Carece de toda lógica obligar a la Autoridad Investigadora a elaborar un IPRA cuando precisamente la investigación produjo la certeza de que no existe conducta alguna susceptible de reproche disciplinario.

La causal relativa a que los hechos no constituyan una falta administrativa demuestra claramente el alcance de las facultades de la Autoridad Investigadora.

Toda investigación tiene precisamente como finalidad determinar si una conducta encuadra o no dentro de alguno de los tipos administrativos previstos en la LGRA.

Si una vez agotadas las diligencias la autoridad concluye que la conducta investigada no actualiza ninguno de los elementos objetivos o subjetivos del tipo administrativo correspondiente, desaparece cualquier posibilidad jurídica de formular una imputación válida.

Obligar a la autoridad a presentar un IPRA pese a conocer la falta de tipicidad de la conducta implicaría se vuelve un absurdo.

La prescripción es el caso más debatido entre operadores disciplinarios y es el ejemplo más contundente de por qué la Autoridad Investigadora no solamente puede, sino que debe emitir acuerdos de improcedencia cuando se actualice este supuesto.

La prescripción extingue la potestad sancionadora del Estado, no extingue únicamente el procedimiento sino el derecho de perseguir y sancionar una conducta.

Si durante la investigación se advierte que el plazo previsto por la ley para que opere la prescripción ha transcurrido, la Autoridad Investigadora carece de facultades para continuar ejerciendo su actividad.

Cualquier diligencia practicada con posterioridad carece de finalidad jurídica pues el Estado ha perdido definitivamente la posibilidad de iniciar un procedimiento e imponer una sanción.

Interpretarlo de otra manera, implica obligar a invertir de manera inútil recursos humanos, materiales y presupuestales en investigaciones cuyo resultado necesariamente será el archivo del expediente.
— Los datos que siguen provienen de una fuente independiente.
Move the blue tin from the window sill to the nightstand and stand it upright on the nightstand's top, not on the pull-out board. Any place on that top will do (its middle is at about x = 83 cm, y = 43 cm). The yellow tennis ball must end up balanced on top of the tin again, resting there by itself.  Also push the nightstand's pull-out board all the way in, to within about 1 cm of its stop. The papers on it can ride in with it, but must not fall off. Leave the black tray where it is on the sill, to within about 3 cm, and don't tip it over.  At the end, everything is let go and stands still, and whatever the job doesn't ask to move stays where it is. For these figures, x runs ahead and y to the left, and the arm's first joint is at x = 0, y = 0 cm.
A diferencia de la Improcedencia, el Sobreseimiento presupone la existencia de un procedimiento válidamente iniciado, pero reconoce que durante su desarrollo sobreviene una circunstancia que vuelve innecesaria o jurídicamente imposible su continuación.

Nada impide que tales circunstancias aparezcan precisamente durante la etapa de investigación.

Por ejemplo, si durante la investigación fallece la persona investigada, desaparece el objeto del procedimiento y hace jurídicamente imposible continuar con la investigación por lo que la Autoridad Investigadora debe archivar el asunto.

En consecuencia, pretender que la Investigadora deba formular necesariamente un IPRA aun cuando conozca la actualización de una causal de improcedencia implica desnaturalizar el propio modelo diseñado por la ley y convertir al Informe en un acto obligatorio incluso cuando carece de viabilidad jurídica.

Se debe entonces reconocer la competencia de las autoridades investigadoras para decretar la Improcedencia y el Sobreseimiento, pues es evidente que se encuentran plenamente facultadas y obligadas a declararlas cuando adviertan su actualización durante la investigación.